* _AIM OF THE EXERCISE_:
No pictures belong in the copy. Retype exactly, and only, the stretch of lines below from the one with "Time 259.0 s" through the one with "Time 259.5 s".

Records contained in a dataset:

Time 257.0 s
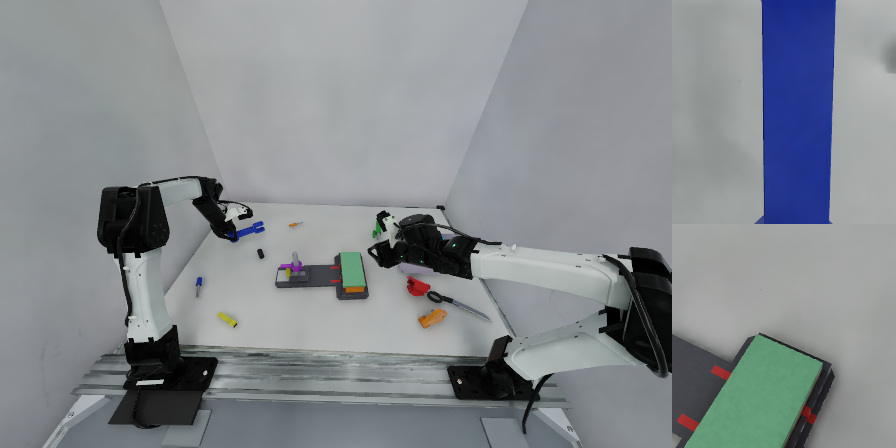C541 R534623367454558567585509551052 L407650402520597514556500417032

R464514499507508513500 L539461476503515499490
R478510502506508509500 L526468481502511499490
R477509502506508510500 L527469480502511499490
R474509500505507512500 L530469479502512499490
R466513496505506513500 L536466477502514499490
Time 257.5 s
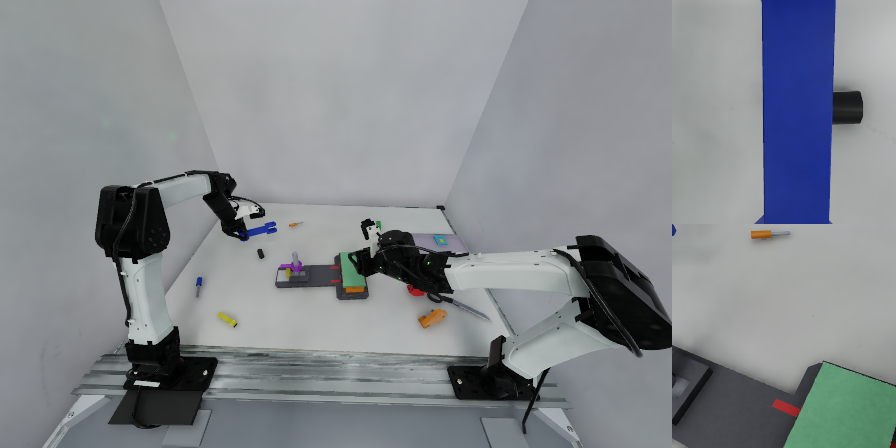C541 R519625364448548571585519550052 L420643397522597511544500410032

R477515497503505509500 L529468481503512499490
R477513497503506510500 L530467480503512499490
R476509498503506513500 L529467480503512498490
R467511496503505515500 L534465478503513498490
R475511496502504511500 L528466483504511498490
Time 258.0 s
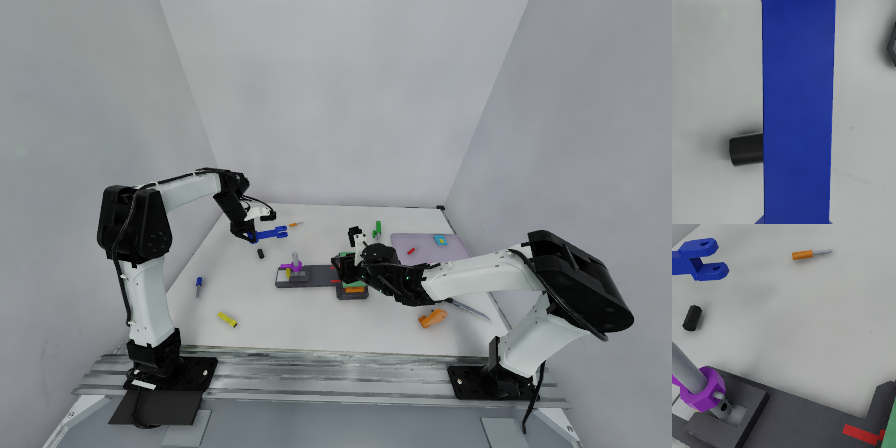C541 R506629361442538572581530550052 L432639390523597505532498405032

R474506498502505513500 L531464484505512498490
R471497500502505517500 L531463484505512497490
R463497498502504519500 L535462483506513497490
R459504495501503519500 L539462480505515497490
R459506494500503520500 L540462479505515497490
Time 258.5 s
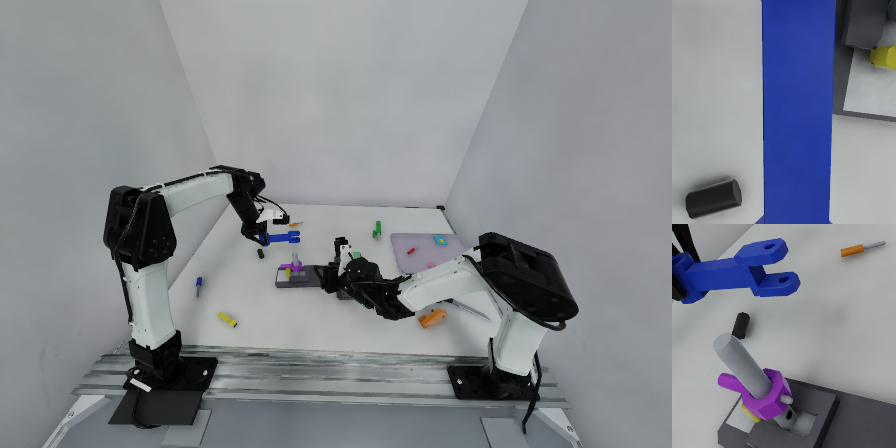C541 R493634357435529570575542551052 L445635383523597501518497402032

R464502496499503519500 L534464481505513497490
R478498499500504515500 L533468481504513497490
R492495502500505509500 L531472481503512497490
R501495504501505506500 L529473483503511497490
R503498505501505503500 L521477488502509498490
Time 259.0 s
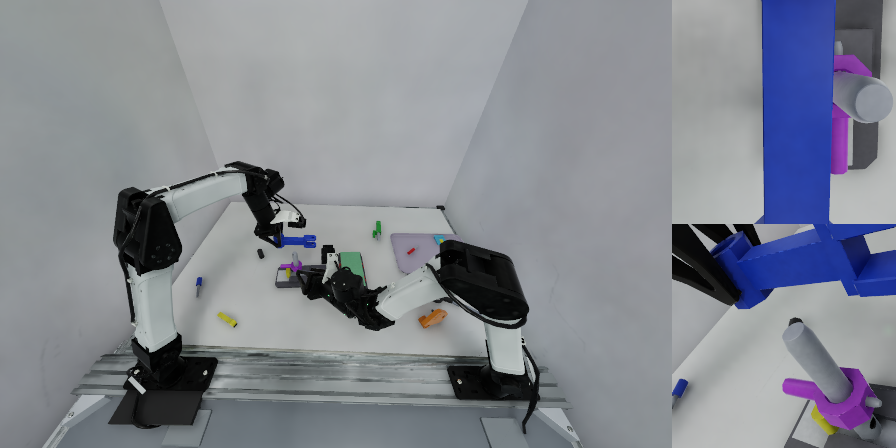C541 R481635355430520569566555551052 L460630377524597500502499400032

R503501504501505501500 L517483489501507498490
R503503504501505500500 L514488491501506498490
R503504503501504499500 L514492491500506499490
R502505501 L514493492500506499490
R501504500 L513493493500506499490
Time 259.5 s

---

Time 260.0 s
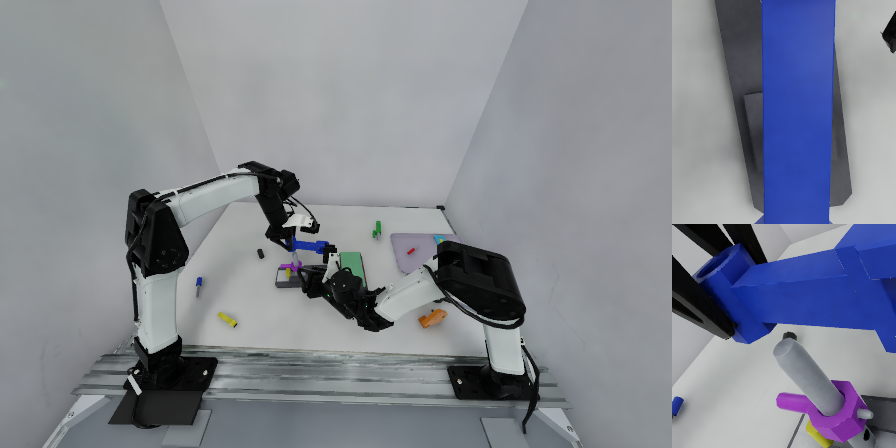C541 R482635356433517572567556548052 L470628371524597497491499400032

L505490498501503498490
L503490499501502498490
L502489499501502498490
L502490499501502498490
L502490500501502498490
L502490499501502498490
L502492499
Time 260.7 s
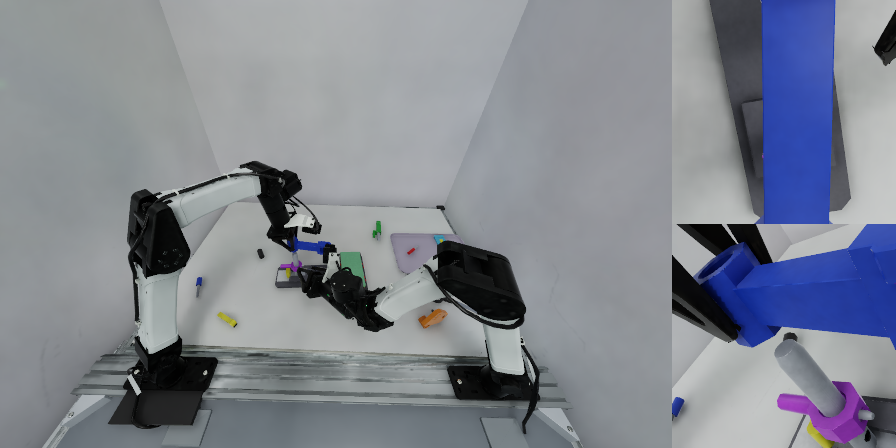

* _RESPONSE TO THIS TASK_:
Time 259.0 s
C541 R481635355430520569566555551052 L460630377524597500502499400032

R503501504501505501500 L517483489501507498490
R503503504501505500500 L514488491501506498490
R503504503501504499500 L514492491500506499490
R502505501 L514493492500506499490
R501504500 L513493493500506499490
Time 259.5 s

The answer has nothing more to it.